'No es esto, no es esto' fue la lapidaria frase que resume la decepción que experimentó Ortega y Gasset a los pocos meses de iniciarse la II República en España en el año 1931. Pero salvando las distancias la frase del filósofo español bien podría servir para describir el estado de opinión que se está gestando y extendiendo por algunos países de Europa respecto a la pertenencia a la Unión Europea.
En poco más de diez años de existencia del euro estamos asistiendo a un espectáculo en el que esa moneda está sometida a toda suerte de vaivenes que ponen en peligro su futuro, con todas las incertidumbres y cábalas que eso conlleva.
Los temores y miedos se disparan, las especulaciones proliferan y nadie sabe a ciencia cierta lo que pasará mañana. Cuando, en un momento dado, parece que las cosas se han calmado y todo vuelve a la tranquilidad, algo surge de repente que vuelve a poner patas arriba lo que parecía estable, de manera que vivimos en un continuo sobresalto acerca de lo que será o no será.
Esto demuestra que los expertos, esos gurús que conocen las claves del funcionamiento de las cosas públicas, no son después de todo tan sabios como ellos pensaban o los demás imaginábamos, al estar sobrepasados también por los continuos bamboleos de agitación que conmueven todos los cimientos.
Los gobernantes, con sus mensajes de optimismo y confianza en la consistencia del proyecto se parecen más a vendedores interesados de un producto del que penden para sobrevivir, no admitiendo en público la probabilidad real de que sea un fracaso, porque tal asentimiento sería tanto como reconocer su propio fracaso.
Pero la realidad es tozuda y la gente de a pie comienza a darse cuenta de que tal vez lo que nos habían contado sobre las maravillas y excelencias de pertenecer a la élite de la Unión Europea no era tal.
Tras unos años de brillo y fulgor en los que todo iba viento en popa y estábamos en la primera división de la vanguardia mundial, empezamos ahora a cuestionarnos si realmente merece la pena seguir el frenético ritmo que exige estar entre los grandes, al poner en un platillo de la balanza las ventajas que conlleva y en el otro los esfuerzos y sacrificios que eso requiere, sin garantías de que algún día se alcance un estado de quietud permanente.

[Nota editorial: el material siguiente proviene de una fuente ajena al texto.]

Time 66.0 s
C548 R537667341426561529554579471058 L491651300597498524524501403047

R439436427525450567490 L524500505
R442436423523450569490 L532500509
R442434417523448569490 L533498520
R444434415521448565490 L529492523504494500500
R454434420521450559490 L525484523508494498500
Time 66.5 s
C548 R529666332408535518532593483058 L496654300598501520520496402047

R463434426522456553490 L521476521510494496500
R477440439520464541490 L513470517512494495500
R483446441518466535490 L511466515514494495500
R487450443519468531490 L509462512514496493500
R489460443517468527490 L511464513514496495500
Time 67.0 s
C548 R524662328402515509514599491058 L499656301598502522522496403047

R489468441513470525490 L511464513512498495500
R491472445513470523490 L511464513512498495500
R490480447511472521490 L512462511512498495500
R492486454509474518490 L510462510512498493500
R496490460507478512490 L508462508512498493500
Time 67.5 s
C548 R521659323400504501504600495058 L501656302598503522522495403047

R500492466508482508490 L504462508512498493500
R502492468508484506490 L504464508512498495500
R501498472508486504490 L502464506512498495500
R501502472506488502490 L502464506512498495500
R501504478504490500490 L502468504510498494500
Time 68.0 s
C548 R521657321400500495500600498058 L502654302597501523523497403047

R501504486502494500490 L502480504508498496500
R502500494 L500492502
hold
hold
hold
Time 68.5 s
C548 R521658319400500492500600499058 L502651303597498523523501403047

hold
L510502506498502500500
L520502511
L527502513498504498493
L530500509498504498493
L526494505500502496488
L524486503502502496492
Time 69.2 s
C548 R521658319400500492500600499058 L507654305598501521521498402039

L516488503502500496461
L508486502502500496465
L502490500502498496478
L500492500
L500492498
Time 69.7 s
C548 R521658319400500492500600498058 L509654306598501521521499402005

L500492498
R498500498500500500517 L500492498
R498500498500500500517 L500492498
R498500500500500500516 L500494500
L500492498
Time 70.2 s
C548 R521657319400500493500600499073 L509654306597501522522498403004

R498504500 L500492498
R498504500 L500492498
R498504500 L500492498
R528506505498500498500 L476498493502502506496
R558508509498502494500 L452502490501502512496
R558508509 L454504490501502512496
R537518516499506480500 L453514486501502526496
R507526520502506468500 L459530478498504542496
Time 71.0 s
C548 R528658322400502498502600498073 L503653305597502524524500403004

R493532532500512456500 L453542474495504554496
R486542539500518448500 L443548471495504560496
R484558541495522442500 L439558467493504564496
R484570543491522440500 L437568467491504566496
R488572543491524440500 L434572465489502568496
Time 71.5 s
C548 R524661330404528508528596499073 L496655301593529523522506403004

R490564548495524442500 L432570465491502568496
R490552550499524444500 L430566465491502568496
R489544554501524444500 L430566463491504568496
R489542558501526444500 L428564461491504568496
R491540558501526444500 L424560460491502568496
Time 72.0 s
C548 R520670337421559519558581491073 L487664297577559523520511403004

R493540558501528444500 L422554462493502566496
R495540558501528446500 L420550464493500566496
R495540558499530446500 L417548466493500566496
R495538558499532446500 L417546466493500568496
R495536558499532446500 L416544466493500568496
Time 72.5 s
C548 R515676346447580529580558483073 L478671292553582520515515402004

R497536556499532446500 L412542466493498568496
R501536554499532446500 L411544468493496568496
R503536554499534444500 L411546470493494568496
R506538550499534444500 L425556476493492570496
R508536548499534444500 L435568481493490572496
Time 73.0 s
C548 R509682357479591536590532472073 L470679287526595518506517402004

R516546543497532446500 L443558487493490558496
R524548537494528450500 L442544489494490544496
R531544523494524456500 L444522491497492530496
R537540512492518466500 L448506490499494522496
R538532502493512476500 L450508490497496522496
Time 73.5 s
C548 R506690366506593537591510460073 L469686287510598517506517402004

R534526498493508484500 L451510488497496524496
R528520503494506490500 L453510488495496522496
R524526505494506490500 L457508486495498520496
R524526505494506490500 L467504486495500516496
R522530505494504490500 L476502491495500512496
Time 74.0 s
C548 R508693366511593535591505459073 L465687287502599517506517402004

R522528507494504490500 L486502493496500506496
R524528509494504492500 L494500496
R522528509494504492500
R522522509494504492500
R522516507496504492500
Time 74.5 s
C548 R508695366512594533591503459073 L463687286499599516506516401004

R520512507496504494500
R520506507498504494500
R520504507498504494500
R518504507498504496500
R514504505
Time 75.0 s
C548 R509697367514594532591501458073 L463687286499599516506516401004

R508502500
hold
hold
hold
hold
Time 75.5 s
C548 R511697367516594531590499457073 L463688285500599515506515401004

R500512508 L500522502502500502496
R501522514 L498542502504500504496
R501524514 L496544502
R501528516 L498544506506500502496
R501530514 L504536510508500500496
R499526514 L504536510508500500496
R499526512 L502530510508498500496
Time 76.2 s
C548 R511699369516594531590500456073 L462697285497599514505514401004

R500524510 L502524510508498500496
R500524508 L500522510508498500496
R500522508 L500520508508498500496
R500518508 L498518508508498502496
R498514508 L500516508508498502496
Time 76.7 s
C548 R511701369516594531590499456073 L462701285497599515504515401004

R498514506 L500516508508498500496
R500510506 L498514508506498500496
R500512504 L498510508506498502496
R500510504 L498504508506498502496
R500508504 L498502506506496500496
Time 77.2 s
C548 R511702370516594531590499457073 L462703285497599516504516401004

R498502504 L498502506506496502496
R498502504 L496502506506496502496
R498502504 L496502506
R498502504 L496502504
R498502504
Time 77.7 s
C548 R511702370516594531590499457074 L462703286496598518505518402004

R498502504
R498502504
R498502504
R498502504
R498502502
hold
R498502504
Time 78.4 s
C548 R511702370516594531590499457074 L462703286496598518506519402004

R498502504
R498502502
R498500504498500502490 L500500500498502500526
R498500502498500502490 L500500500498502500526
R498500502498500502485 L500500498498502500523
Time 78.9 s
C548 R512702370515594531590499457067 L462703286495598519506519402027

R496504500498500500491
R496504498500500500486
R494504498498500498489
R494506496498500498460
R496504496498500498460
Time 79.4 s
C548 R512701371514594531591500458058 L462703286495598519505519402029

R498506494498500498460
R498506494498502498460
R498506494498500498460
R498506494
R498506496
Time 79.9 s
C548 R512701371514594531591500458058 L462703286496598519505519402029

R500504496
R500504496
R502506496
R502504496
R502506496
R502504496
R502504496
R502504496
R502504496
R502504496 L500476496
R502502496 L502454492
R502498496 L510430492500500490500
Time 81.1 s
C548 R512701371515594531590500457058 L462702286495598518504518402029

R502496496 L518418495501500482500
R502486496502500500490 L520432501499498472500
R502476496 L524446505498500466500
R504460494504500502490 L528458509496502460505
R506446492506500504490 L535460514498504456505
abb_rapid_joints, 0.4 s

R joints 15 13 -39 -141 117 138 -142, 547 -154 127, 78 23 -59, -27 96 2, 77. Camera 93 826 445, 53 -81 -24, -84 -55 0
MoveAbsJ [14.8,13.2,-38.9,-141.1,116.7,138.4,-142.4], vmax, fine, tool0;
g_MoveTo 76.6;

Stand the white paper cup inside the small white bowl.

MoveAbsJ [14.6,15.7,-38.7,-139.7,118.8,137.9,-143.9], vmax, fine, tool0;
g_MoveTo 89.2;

¿No será mejor, en aras de un sano realismo, sopesar lo que nosotros somos y nuestras posibilidades y también evaluar si realmente hay tanta grandeza en aquellos a quienes queremos parecernos?
Tal vez hay vida más allá o fuera del euro y de la Unión Europea, aunque esa vida haya que descubrirla o reinventarla. Porque si los constructores de este proyecto están quedando en evidencia ante la inestabilidad del mismo, es que realmente no son tan listos ni tan inteligentes como parecían ser.
Si la nave se ha metido en una peligrosa zona de escollos que propician un naufragio, hay que preguntarse si los que están al mando de ella son competentes. ¿Se puede confiar en ellos? ¿Disponen del conocimiento y los dispositivos necesarios para llevar a los pasajeros con seguridad?
El Titanic era un fabuloso proyecto... que se hundió a pesar de toda su grandeza. El viaje en otra nave no hubiera sido tan sofisticado ni tan fascinante, pero si lo realmente importante era llegar a buen puerto todo lo demás era secundario, si bien en un momento dado pareció ser lo primario.
Aunque en Chipre no conozcan a Ortega y Gasset su frase puede hacerla perfectamente suya cualquier chipriota, desde el hombre de a pie hasta el primer ministro, porque no es esto lo que ellos imaginaban que les iba a suponer estar en la primera fila de los privilegiados.
Quizás les haya pasado lo que nos ha pasado a otras naciones, que no calculamos bien los gastos que nos iba a llevar construir la torre y ahora vemos que no podemos terminarla. La solución no es fácil, porque si nos empeñamos en terminarla podemos acabar hipotecando el futuro, sometiendo nuestra libertad y perdiendo la independencia; un precio demasiado elevado para los beneficios que puedan obtenerse. Pero si la dejamos sin terminar tendremos, a pesar de todo, que pagar a nuestros prestamistas los costes de la obra dejada a medio acabar, para luego iniciar otro proyecto diferente, lo cual demanda mucha exigencia y saber adónde se va.
La modestia no es estimada en nuestro tiempo. A lo mejor tenemos que buscarla y hacernos amigos y confidentes de ella, porque nuestra camaradería con la presunción ha sido desastrosa.